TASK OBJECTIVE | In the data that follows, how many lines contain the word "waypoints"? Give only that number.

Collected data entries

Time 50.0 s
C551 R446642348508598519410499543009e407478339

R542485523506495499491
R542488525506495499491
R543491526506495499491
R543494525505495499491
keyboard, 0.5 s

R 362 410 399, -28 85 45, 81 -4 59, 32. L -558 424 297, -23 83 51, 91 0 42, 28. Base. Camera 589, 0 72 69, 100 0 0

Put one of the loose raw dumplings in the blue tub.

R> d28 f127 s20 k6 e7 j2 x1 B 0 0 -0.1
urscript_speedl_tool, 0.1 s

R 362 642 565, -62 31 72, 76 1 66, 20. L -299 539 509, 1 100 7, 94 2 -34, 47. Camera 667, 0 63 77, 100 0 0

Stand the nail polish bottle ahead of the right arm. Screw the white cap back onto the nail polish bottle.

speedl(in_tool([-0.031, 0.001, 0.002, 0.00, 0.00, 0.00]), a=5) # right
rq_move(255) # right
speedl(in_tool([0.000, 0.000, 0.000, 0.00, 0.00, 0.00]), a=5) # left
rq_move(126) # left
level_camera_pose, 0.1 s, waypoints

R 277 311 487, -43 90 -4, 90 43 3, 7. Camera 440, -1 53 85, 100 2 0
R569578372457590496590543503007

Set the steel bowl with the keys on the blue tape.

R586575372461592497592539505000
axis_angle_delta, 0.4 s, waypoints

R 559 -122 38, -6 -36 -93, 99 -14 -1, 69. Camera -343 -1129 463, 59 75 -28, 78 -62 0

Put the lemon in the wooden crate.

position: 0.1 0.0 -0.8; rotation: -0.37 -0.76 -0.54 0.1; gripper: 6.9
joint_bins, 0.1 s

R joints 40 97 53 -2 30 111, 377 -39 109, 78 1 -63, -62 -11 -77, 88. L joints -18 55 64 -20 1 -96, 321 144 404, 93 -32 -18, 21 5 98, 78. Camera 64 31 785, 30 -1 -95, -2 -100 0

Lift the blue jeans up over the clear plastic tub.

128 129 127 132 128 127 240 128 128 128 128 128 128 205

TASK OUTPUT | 2